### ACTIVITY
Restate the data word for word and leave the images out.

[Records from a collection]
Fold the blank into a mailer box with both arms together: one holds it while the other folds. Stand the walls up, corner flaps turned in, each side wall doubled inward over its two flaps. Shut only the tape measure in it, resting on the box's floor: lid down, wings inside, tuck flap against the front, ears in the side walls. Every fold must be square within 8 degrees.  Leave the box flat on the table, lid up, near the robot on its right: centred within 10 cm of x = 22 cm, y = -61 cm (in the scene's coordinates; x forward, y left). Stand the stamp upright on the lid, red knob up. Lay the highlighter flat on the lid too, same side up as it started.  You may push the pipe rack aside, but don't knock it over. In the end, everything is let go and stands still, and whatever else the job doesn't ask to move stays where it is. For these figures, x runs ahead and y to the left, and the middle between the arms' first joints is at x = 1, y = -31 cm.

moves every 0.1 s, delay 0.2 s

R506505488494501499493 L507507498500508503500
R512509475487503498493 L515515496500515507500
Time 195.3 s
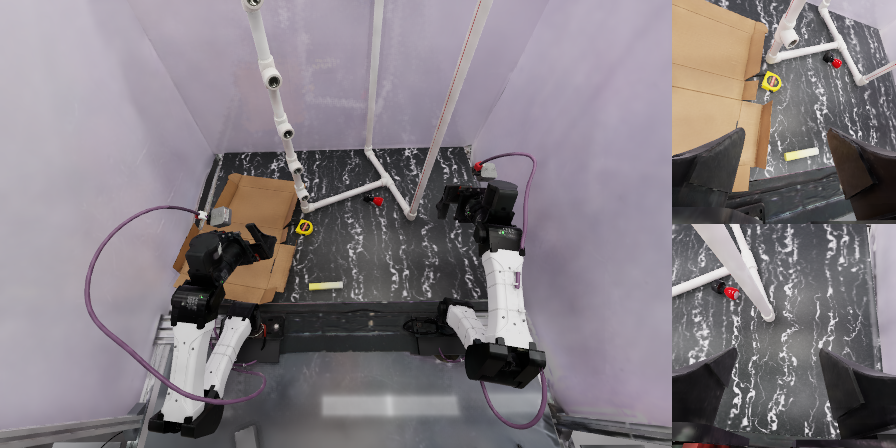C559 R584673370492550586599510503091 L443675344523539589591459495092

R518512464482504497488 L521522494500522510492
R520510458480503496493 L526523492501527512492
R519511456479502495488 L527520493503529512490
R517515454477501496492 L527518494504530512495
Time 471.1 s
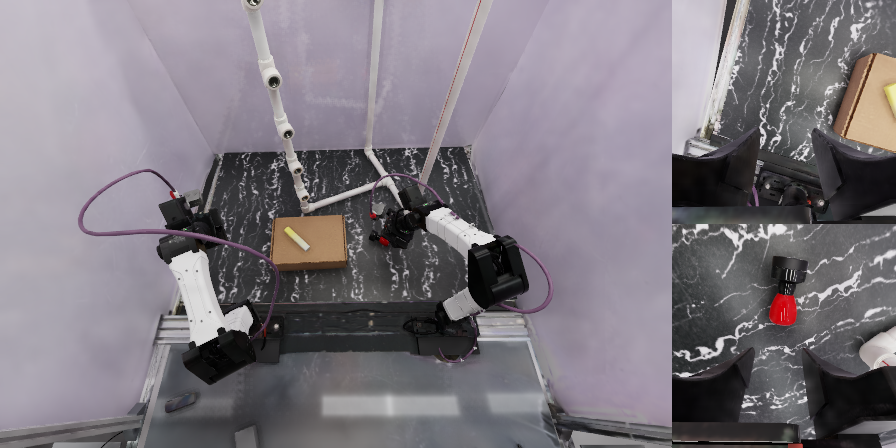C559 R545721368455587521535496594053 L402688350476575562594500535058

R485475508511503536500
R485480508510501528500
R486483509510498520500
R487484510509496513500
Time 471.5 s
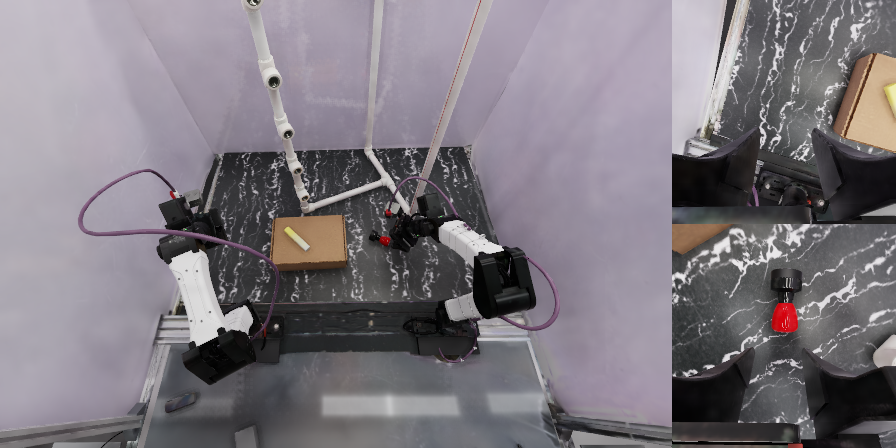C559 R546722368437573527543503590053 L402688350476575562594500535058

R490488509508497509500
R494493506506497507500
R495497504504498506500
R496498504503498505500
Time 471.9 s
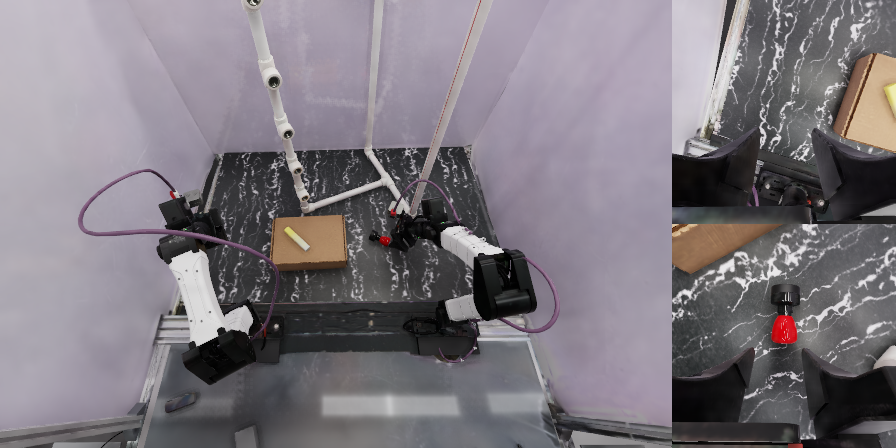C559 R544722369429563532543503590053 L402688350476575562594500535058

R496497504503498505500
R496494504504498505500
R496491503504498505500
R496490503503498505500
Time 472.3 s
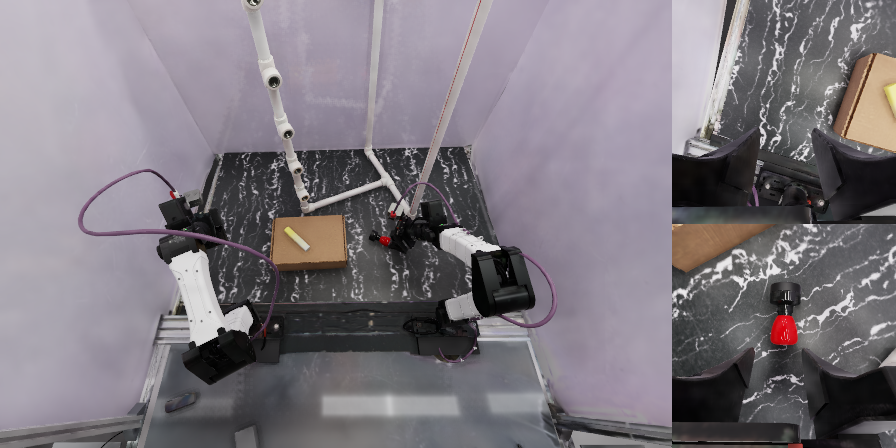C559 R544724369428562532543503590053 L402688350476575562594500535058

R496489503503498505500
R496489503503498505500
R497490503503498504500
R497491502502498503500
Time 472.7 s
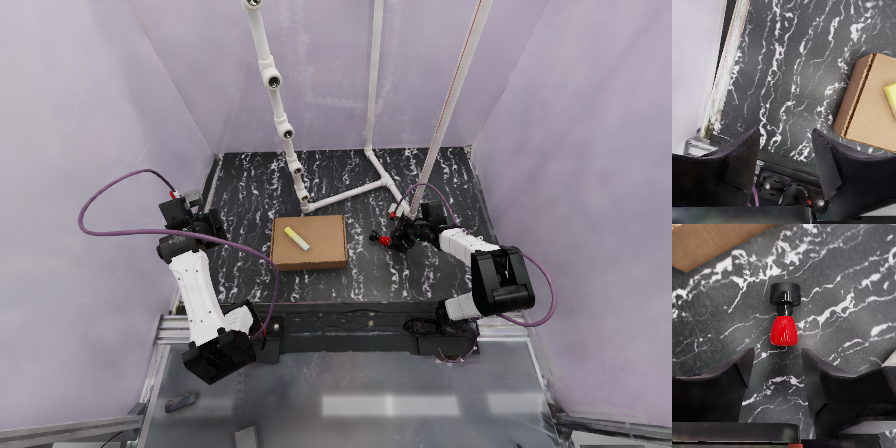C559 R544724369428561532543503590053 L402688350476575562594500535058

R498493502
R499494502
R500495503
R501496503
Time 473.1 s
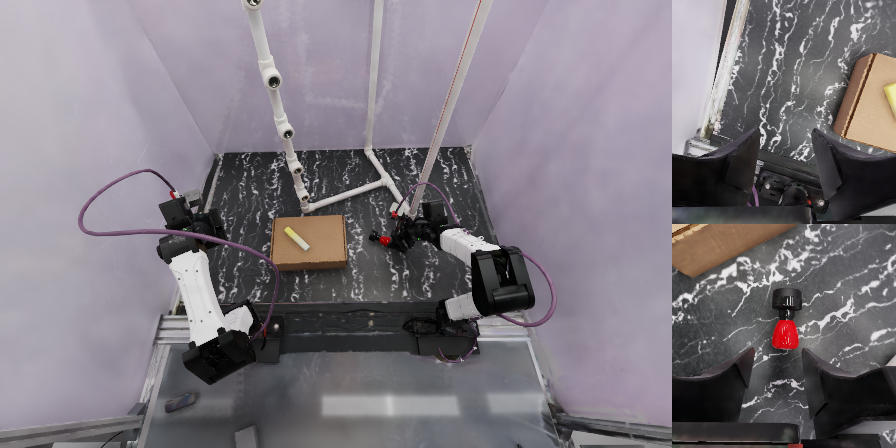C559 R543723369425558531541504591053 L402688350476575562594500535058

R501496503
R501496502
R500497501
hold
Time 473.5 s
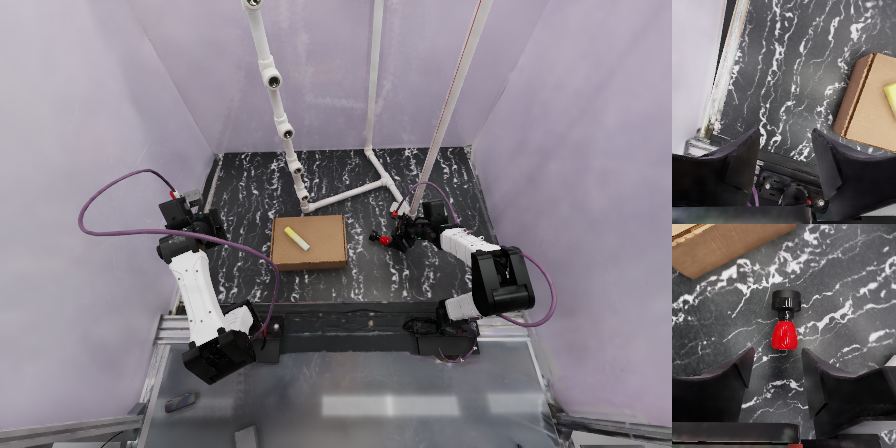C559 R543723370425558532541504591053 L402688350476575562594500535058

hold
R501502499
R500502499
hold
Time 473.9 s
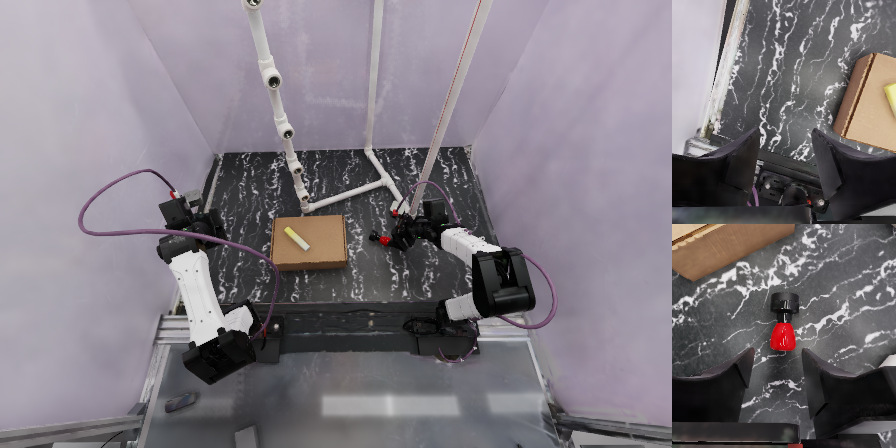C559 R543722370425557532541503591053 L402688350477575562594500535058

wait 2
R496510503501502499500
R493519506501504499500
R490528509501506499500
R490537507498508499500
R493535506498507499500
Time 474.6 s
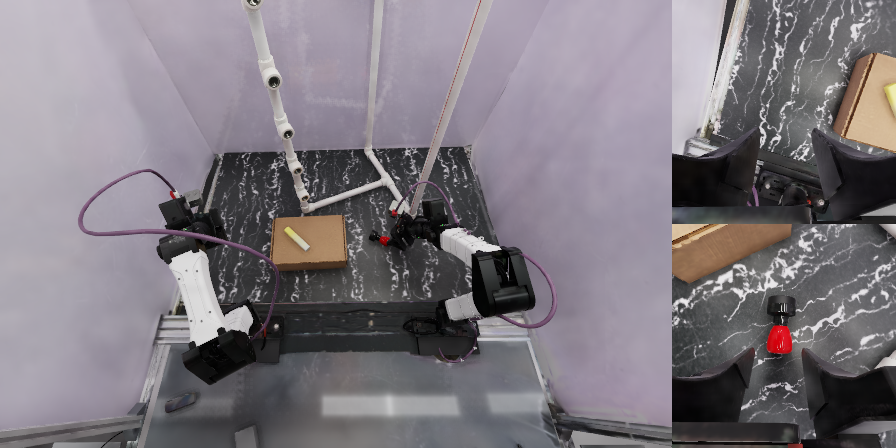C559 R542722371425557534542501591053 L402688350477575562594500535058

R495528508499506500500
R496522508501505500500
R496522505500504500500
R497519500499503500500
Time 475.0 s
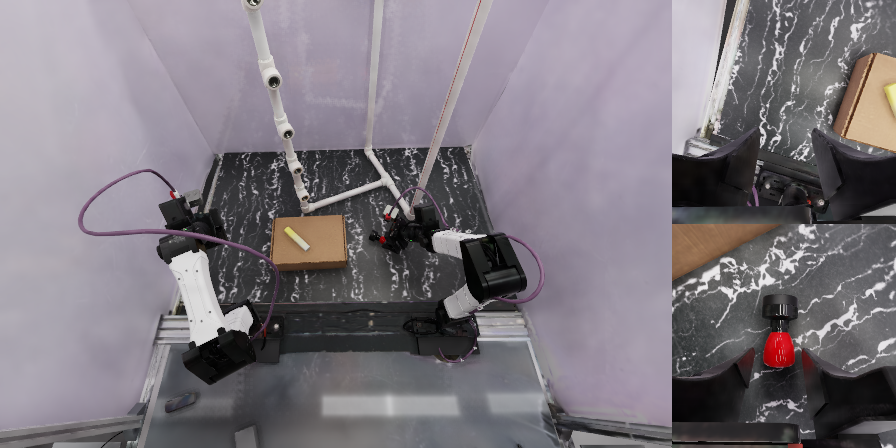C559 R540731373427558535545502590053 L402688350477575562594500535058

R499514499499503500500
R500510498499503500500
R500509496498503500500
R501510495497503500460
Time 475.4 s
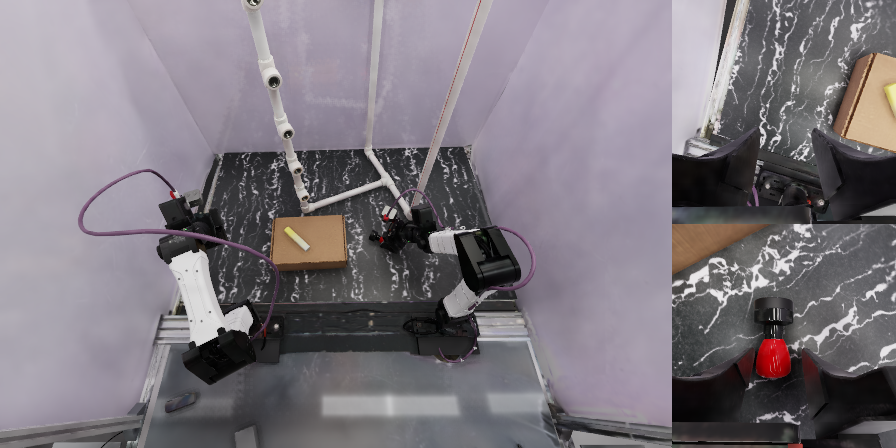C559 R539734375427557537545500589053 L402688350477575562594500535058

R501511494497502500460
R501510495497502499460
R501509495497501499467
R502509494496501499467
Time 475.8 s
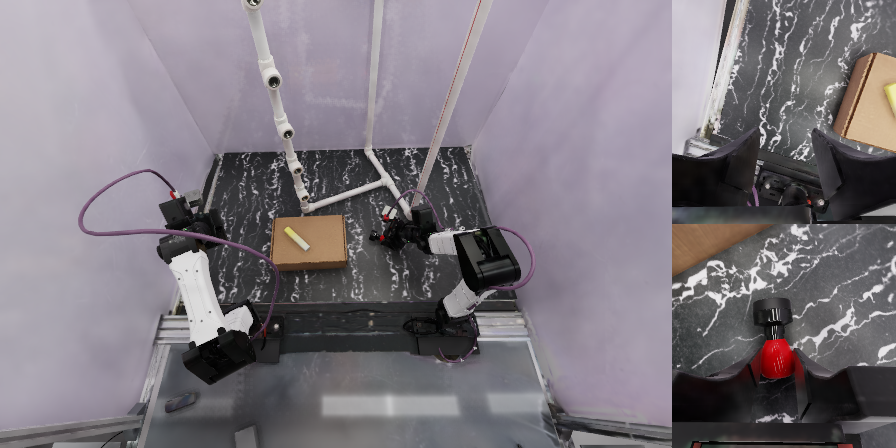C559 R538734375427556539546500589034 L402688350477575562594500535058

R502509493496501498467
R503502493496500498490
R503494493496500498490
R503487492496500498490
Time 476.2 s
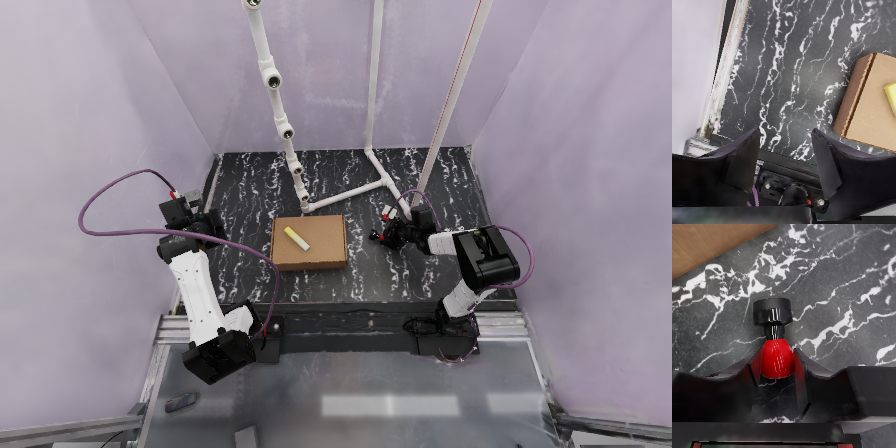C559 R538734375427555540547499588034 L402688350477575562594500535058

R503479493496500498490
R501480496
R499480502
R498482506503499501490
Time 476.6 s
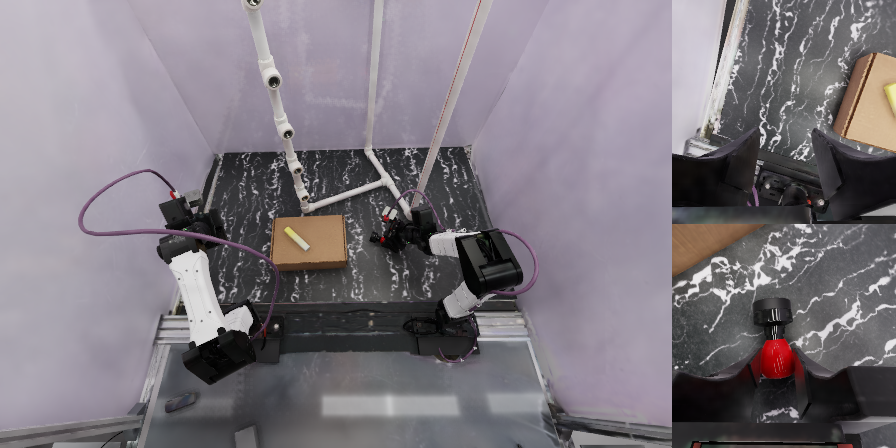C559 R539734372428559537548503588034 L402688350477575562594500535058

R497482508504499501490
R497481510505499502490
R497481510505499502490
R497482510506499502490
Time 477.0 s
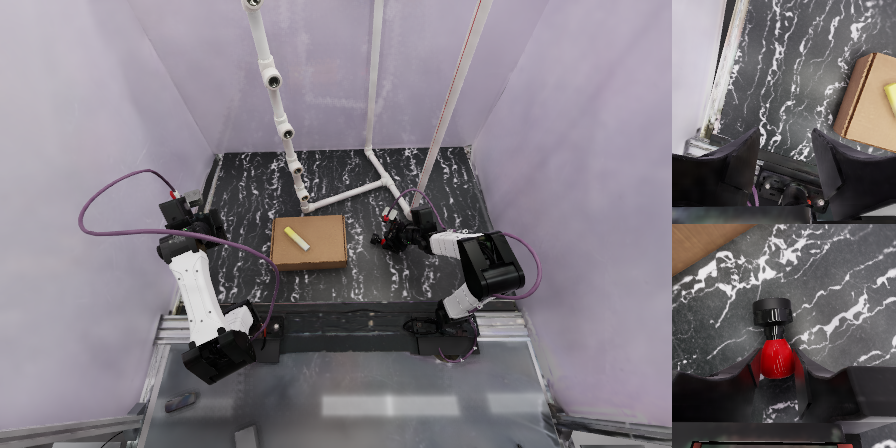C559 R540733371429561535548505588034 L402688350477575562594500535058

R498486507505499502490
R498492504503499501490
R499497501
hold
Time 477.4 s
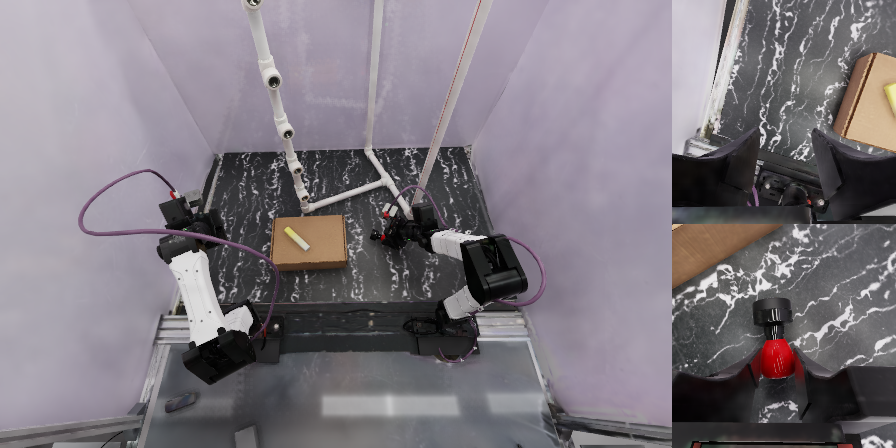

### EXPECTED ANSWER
Fold the blank into a mailer box with both arms together: one holds it while the other folds. Stand the walls up, corner flaps turned in, each side wall doubled inward over its two flaps. Shut only the tape measure in it, resting on the box's floor: lid down, wings inside, tuck flap against the front, ears in the side walls. Every fold must be square within 8 degrees.  Leave the box flat on the table, lid up, near the robot on its right: centred within 10 cm of x = 22 cm, y = -61 cm (in the scene's coordinates; x forward, y left). Stand the stamp upright on the lid, red knob up. Lay the highlighter flat on the lid too, same side up as it started.  You may push the pipe rack aside, but don't knock it over. In the end, everything is let go and stands still, and whatever else the job doesn't ask to move stays where it is. For these figures, x runs ahead and y to the left, and the middle between the arms' first joints is at x = 1, y = -31 cm.

moves every 0.1 s, delay 0.2 s

R506505488494501499493 L507507498500508503500
R512509475487503498493 L515515496500515507500
Time 195.3 s
C559 R584673370492550586599510503091 L443675344523539589591459495092

R518512464482504497488 L521522494500522510492
R520510458480503496493 L526523492501527512492
R519511456479502495488 L527520493503529512490
R517515454477501496492 L527518494504530512495
Time 471.1 s
C559 R545721368455587521535496594053 L402688350476575562594500535058

R485475508511503536500
R485480508510501528500
R486483509510498520500
R487484510509496513500
Time 471.5 s
C559 R546722368437573527543503590053 L402688350476575562594500535058

R490488509508497509500
R494493506506497507500
R495497504504498506500
R496498504503498505500
Time 471.9 s
C559 R544722369429563532543503590053 L402688350476575562594500535058

R496497504503498505500
R496494504504498505500
R496491503504498505500
R496490503503498505500
Time 472.3 s
C559 R544724369428562532543503590053 L402688350476575562594500535058

R496489503503498505500
R496489503503498505500
R497490503503498504500
R497491502502498503500
Time 472.7 s
C559 R544724369428561532543503590053 L402688350476575562594500535058

R498493502
R499494502
R500495503
R501496503
Time 473.1 s
C559 R543723369425558531541504591053 L402688350476575562594500535058

R501496503
R501496502
R500497501
hold
Time 473.5 s
C559 R543723370425558532541504591053 L402688350476575562594500535058

hold
R501502499
R500502499
hold
Time 473.9 s
C559 R543722370425557532541503591053 L402688350477575562594500535058

wait 2
R496510503501502499500
R493519506501504499500
R490528509501506499500
R490537507498508499500
R493535506498507499500
Time 474.6 s
C559 R542722371425557534542501591053 L402688350477575562594500535058

R495528508499506500500
R496522508501505500500
R496522505500504500500
R497519500499503500500
Time 475.0 s
C559 R540731373427558535545502590053 L402688350477575562594500535058

R499514499499503500500
R500510498499503500500
R500509496498503500500
R501510495497503500460
Time 475.4 s
C559 R539734375427557537545500589053 L402688350477575562594500535058

R501511494497502500460
R501510495497502499460
R501509495497501499467
R502509494496501499467
Time 475.8 s
C559 R538734375427556539546500589034 L402688350477575562594500535058

R502509493496501498467
R503502493496500498490
R503494493496500498490
R503487492496500498490
Time 476.2 s
C559 R538734375427555540547499588034 L402688350477575562594500535058

R503479493496500498490
R501480496
R499480502
R498482506503499501490
Time 476.6 s
C559 R539734372428559537548503588034 L402688350477575562594500535058

R497482508504499501490
R497481510505499502490
R497481510505499502490
R497482510506499502490
Time 477.0 s
C559 R540733371429561535548505588034 L402688350477575562594500535058

R498486507505499502490
R498492504503499501490
R499497501
hold
Time 477.4 s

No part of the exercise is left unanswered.